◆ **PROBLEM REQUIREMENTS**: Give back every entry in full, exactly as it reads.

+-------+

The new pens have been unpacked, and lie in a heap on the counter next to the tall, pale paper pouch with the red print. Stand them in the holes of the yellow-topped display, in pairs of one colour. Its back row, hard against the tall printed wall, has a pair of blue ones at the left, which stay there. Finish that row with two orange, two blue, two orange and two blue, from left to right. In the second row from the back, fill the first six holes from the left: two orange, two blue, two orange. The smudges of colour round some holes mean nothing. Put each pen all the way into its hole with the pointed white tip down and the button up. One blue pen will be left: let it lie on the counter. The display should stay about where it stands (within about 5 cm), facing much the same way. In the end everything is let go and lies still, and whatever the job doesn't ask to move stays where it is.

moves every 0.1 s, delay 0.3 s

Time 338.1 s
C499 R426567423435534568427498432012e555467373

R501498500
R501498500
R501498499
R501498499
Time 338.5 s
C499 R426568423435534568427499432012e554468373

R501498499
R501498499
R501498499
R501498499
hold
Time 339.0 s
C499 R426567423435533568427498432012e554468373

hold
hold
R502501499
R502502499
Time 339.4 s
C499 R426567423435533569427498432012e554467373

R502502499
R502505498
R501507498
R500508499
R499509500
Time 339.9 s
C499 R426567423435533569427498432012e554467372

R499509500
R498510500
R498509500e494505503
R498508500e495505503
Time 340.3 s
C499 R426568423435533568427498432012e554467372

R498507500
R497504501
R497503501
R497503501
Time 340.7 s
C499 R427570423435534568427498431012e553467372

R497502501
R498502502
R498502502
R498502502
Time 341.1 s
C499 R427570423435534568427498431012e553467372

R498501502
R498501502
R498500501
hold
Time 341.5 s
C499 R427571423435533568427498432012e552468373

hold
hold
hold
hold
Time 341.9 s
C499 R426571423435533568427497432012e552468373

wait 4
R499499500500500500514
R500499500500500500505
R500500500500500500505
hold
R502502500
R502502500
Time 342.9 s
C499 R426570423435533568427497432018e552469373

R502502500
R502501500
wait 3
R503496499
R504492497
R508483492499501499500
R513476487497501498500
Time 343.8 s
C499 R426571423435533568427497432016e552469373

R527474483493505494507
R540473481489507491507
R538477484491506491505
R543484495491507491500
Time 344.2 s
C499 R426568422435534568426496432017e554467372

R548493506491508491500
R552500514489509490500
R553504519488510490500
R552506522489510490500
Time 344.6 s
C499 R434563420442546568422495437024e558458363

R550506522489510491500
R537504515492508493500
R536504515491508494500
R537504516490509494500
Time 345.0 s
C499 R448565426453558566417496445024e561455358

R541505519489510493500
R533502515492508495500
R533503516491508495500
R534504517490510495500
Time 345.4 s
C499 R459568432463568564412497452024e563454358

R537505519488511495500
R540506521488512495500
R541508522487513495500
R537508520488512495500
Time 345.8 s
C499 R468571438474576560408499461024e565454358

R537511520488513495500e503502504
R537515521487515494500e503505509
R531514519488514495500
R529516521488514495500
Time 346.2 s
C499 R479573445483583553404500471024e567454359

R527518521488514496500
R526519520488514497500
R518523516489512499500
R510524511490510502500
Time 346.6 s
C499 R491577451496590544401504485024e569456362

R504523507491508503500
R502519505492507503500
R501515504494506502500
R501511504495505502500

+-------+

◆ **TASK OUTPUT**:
The new pens have been unpacked, and lie in a heap on the counter next to the tall, pale paper pouch with the red print. Stand them in the holes of the yellow-topped display, in pairs of one colour. Its back row, hard against the tall printed wall, has a pair of blue ones at the left, which stay there. Finish that row with two orange, two blue, two orange and two blue, from left to right. In the second row from the back, fill the first six holes from the left: two orange, two blue, two orange. The smudges of colour round some holes mean nothing. Put each pen all the way into its hole with the pointed white tip down and the button up. One blue pen will be left: let it lie on the counter. The display should stay about where it stands (within about 5 cm), facing much the same way. In the end everything is let go and lies still, and whatever the job doesn't ask to move stays where it is.

moves every 0.1 s, delay 0.3 s

Time 338.1 s
C499 R426567423435534568427498432012e555467373

R501498500
R501498500
R501498499
R501498499
Time 338.5 s
C499 R426568423435534568427499432012e554468373

R501498499
R501498499
R501498499
R501498499
hold
Time 339.0 s
C499 R426567423435533568427498432012e554468373

hold
hold
R502501499
R502502499
Time 339.4 s
C499 R426567423435533569427498432012e554467373

R502502499
R502505498
R501507498
R500508499
R499509500
Time 339.9 s
C499 R426567423435533569427498432012e554467372

R499509500
R498510500
R498509500e494505503
R498508500e495505503
Time 340.3 s
C499 R426568423435533568427498432012e554467372

R498507500
R497504501
R497503501
R497503501
Time 340.7 s
C499 R427570423435534568427498431012e553467372

R497502501
R498502502
R498502502
R498502502
Time 341.1 s
C499 R427570423435534568427498431012e553467372

R498501502
R498501502
R498500501
hold
Time 341.5 s
C499 R427571423435533568427498432012e552468373

hold
hold
hold
hold
Time 341.9 s
C499 R426571423435533568427497432012e552468373

wait 4
R499499500500500500514
R500499500500500500505
R500500500500500500505
hold
R502502500
R502502500
Time 342.9 s
C499 R426570423435533568427497432018e552469373

R502502500
R502501500
wait 3
R503496499
R504492497
R508483492499501499500
R513476487497501498500
Time 343.8 s
C499 R426571423435533568427497432016e552469373

R527474483493505494507
R540473481489507491507
R538477484491506491505
R543484495491507491500
Time 344.2 s
C499 R426568422435534568426496432017e554467372

R548493506491508491500
R552500514489509490500
R553504519488510490500
R552506522489510490500
Time 344.6 s
C499 R434563420442546568422495437024e558458363

R550506522489510491500
R537504515492508493500
R536504515491508494500
R537504516490509494500
Time 345.0 s
C499 R448565426453558566417496445024e561455358

R541505519489510493500
R533502515492508495500
R533503516491508495500
R534504517490510495500
Time 345.4 s
C499 R459568432463568564412497452024e563454358

R537505519488511495500
R540506521488512495500
R541508522487513495500
R537508520488512495500
Time 345.8 s
C499 R468571438474576560408499461024e565454358

R537511520488513495500e503502504
R537515521487515494500e503505509
R531514519488514495500
R529516521488514495500
Time 346.2 s
C499 R479573445483583553404500471024e567454359

R527518521488514496500
R526519520488514497500
R518523516489512499500
R510524511490510502500
Time 346.6 s
C499 R491577451496590544401504485024e569456362

R504523507491508503500
R502519505492507503500
R501515504494506502500
R501511504495505502500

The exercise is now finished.